I still can see "Not applicable" and "No comment" in my merged comments...

andresrcs · October 16, 2019, 3:30pm

That is because you haven't made the regex case-insensitive, you already know how to do that from your previous topics, give it a try, the idea is that you learn from our answers, not to simply copy/paste the coding solutions.

Slavek · October 17, 2019, 9:58am

I've tried multiple options:

  str_remove_all("^(no\\scomment?|Not\\sApplicable|nothing|^\\s*n.?a.?\\s*$)$", ignore_case = TRUE) %>%
    str_remove_all("^(NA)$", ignore_case = TRUE)
---
   str_remove_all(ignore.case("^(no\\scomment?|Not\\sApplicable|nothing|^\\s*n.?a.?\\s*$)$")) %>%
    str_remove_all(ignore.case("^(NA)$"))
---
       str_remove_all(grepl("^(no\\scomment?|Not\\sApplicable|nothing|^\\s*n.?a.?\\s*$)$"),ignore.case=TRUE) %>%
    str_remove_all(grepl("^(NA)$"),ignore.case=TRUE)

And I cannot find any help in documentation

andresrcs · October 17, 2019, 12:25pm

You already have asked this before (several times in fact) you just have to check your previous topics, for example, this one

Slavek · October 17, 2019, 1:26pm

I know andresrcs and thank you for being so patient. I've gone through all your previous responses but I can see that

, ignore_case = TRUE)

works well with str_detect or with regex but not with str_remove_all

andresrcs · October 17, 2019, 2:00pm

This doesn't make any sense, str_remove_all() (like any other stringr function) also accepts expressions constructed with regex(), this is as simple as

str_remove_all(regex("^(no\\scomment?|Not\\sApplicable|nothing|^\\s*n.?a.?\\s*$)$", ignore_case = TRUE)) %>%

Slavek · October 17, 2019, 2:28pm

Aaaaa, sure!!! Silly me!

Thank you!

Slavek · October 17, 2019, 2:45pm

Now I have a question as I want to understand functionality of this specific "remove_spaces" function.

Is removing not required phrases thank to the function or to these lines?

         all_comment = str_remove_all(all_comment, "NA"), # Removes NAs
         all_comment = str_remove_all(all_comment, regex("^(no\\scomment?|Not\\sApplicable|nothing|^\\s*n.?a.?\\s*$)$", ignore_case = TRUE)), # Removes blanks 2

Is it a repetition of the same thing?
I would like to remove these elements before merging string variables...

andresrcs · October 17, 2019, 2:54pm

Sorry but I don't understand what you mean and it seems like you are going off-topic in relation to your original question, remember that you have to narrow down the scope of your topic, this is not supposed to be a support chat or a consultancy.

Slavek · October 17, 2019, 3:20pm

I fully understand. I just don't want to bother you with further questions for these advanced (at least for me) codes as it's not easy to find answers in documentation or R help for something more than basic codes.
My understanding is that mutate_at statements work for all individual string variables whereas mutate statements for final, merged comments (all_comment). Is that correct?

andresrcs · October 17, 2019, 4:27pm

Sorry but I still don't understand what you mean, try to exemplify your question with code.

Slavek · October 22, 2019, 8:49am

That is all right. I used enough of your time and you help is significantly better than going through other (not always working) solutions found in R documentations or other websites.

I simply want to make sure my "try and go" codes are not too complicated and not overwritten if they can be simplified.
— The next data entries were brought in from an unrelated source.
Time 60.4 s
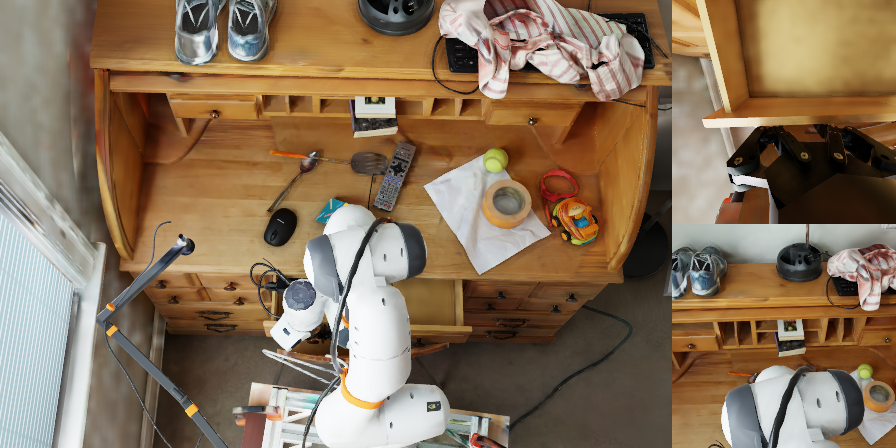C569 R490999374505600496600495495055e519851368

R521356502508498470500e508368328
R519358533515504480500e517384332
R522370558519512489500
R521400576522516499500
I just have a feeling that my code is too long and mutate_at and mutate do the same thing as they both include identical elements like this one:

(regex("^(no\\scomment?|n/a|Not\\sApplicable|nothing|^\\s*n.?a.?\\s*$)$", ignore_case = TRUE)

That is all. Sorry if this question is silly. I simply prefer to ask this type of questions to experts like you rather then getting false, misleading information from other sources.

andresrcs · October 22, 2019, 12:37pm

Yes, you are duplicating some actions, I think the best way to check for this is to execute your code command by command and check intermediate outputs

system · November 12, 2019, 12:37pm

This topic was automatically closed 21 days after the last reply. New replies are no longer allowed.